05 Mar, 2020

1 commit

  • [ Upstream commit 8e4473bb50a1796c9c32b244e5dbc5ee24ead937 ]

    In O_APPEND & O_DIRECT mode, the data from different writers will
    be possibly overlapping each other since they take the shared lock.

    For example, both Writer1 and Writer2 are in O_APPEND and O_DIRECT
    mode:

    Writer1 Writer2

    shared_lock() shared_lock()
    getattr(CAP_SIZE) getattr(CAP_SIZE)
    iocb->ki_pos = EOF iocb->ki_pos = EOF
    write(data1)
    write(data2)
    shared_unlock() shared_unlock()

    The data2 will overlap the data1 from the same file offset, the
    old EOF.

    Switch to exclusive lock instead when O_APPEND is specified.

    Signed-off-by: Xiubo Li
    Reviewed-by: Jeff Layton
    Signed-off-by: Ilya Dryomov
    Signed-off-by: Sasha Levin

    Xiubo Li
     

24 Feb, 2020

1 commit

  • [ Upstream commit 97820058fb2831a4b203981fa2566ceaaa396103 ]

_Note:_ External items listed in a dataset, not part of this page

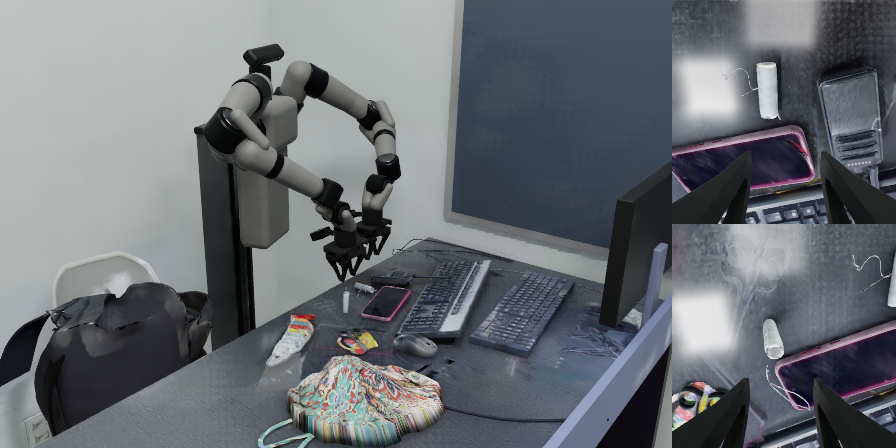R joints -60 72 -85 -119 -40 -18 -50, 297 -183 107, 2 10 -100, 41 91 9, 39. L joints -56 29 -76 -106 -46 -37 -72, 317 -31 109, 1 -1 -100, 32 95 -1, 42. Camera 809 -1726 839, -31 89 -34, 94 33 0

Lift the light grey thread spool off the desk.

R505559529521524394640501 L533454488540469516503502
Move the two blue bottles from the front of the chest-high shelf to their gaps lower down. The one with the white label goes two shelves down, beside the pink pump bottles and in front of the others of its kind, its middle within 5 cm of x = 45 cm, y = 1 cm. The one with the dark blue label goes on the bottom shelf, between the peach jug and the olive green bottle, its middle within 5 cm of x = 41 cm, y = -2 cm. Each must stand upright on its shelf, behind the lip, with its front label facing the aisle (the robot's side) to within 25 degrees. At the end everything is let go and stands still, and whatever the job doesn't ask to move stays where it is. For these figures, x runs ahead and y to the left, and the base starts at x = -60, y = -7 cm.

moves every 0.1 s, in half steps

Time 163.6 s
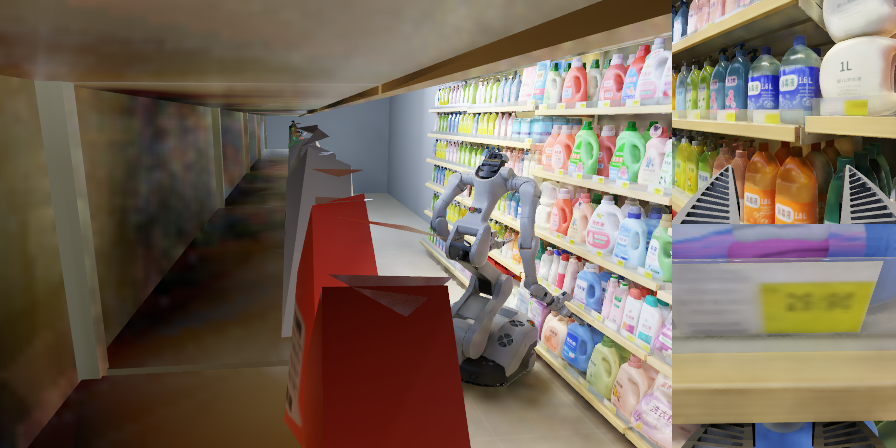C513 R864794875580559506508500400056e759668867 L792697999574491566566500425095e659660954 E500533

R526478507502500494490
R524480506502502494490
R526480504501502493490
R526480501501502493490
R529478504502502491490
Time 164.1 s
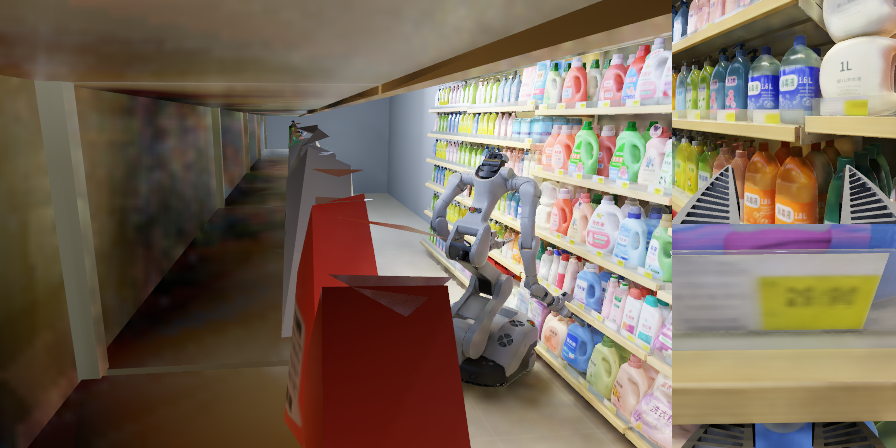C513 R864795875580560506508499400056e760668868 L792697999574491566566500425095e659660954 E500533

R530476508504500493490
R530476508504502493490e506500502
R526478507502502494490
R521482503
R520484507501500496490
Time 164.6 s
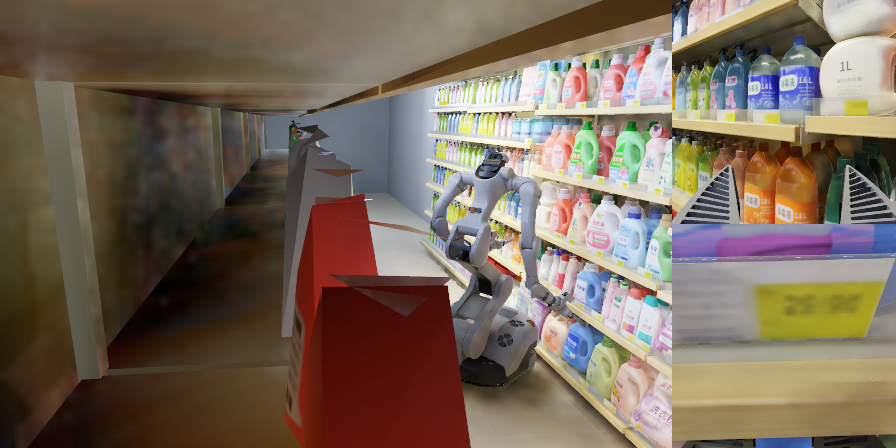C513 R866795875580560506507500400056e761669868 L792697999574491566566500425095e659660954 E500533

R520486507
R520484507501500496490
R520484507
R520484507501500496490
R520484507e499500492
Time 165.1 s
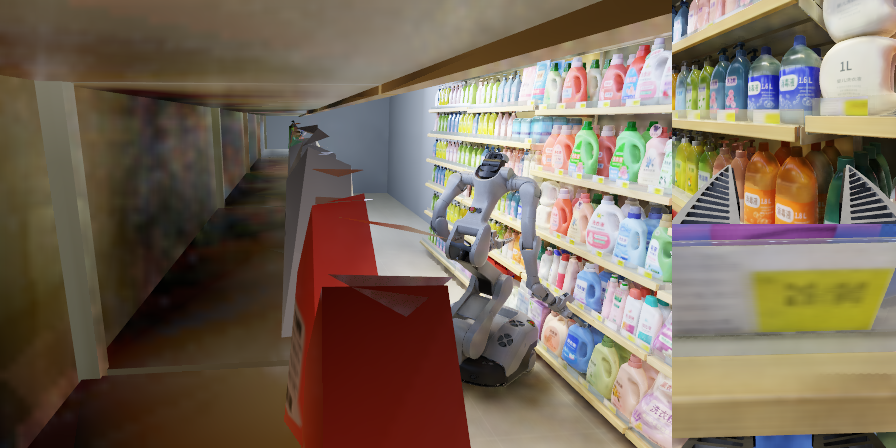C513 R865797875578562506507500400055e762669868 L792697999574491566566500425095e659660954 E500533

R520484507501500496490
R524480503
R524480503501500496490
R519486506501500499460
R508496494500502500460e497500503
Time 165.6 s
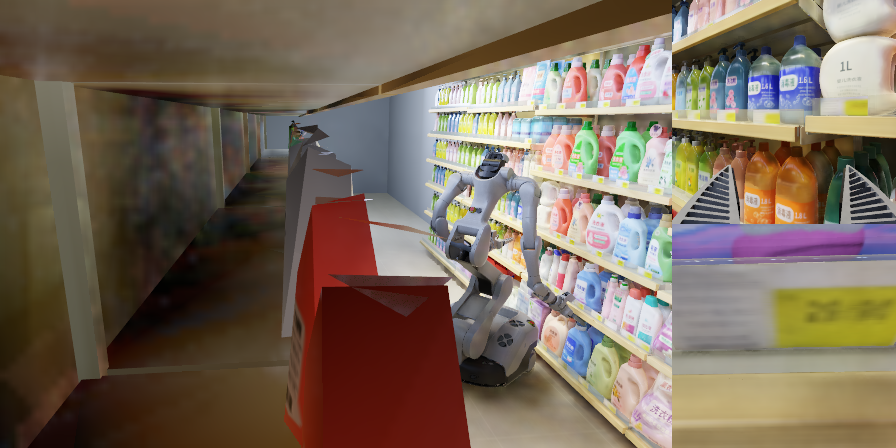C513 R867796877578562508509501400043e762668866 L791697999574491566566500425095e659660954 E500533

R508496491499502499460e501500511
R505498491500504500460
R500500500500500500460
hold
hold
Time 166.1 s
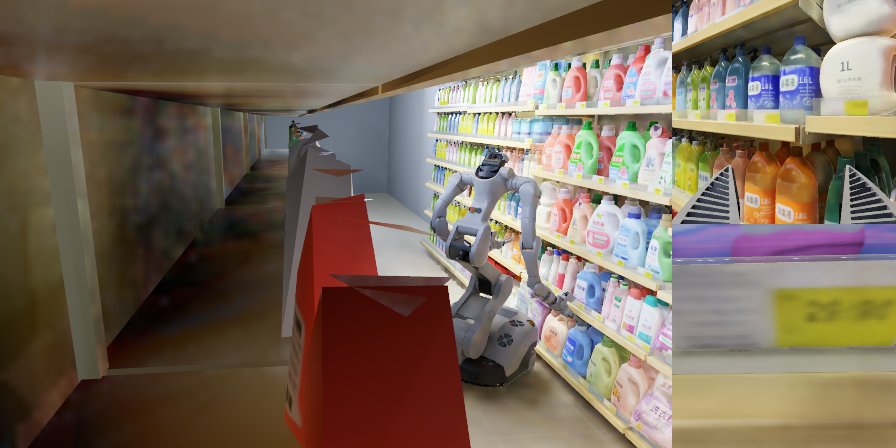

    If all the MDS daemons are down for some reason, then the first mount
    attempt will fail with EIO after the mount request times out. A mount
    attempt will also fail with EIO if all of the MDS's are laggy.

    This patch changes the code to return -EHOSTUNREACH in these situations
    and adds a pr_info error message to help the admin determine the cause.

    URL: https://tracker.ceph.com/issues/4386
    Signed-off-by: Xiubo Li
    Reviewed-by: Jeff Layton
    Signed-off-by: Ilya Dryomov
    Signed-off-by: Sasha Levin

    Xiubo Li
     

29 Jan, 2020

1 commit

  • commit 9c1c2b35f1d94de8325344c2777d7ee67492db3b upstream.

    Currently, we just assume that it will stick around by virtue of the
    submitter's reference, but later patches will allow the syscall to
    return early and we can't rely on that reference at that point.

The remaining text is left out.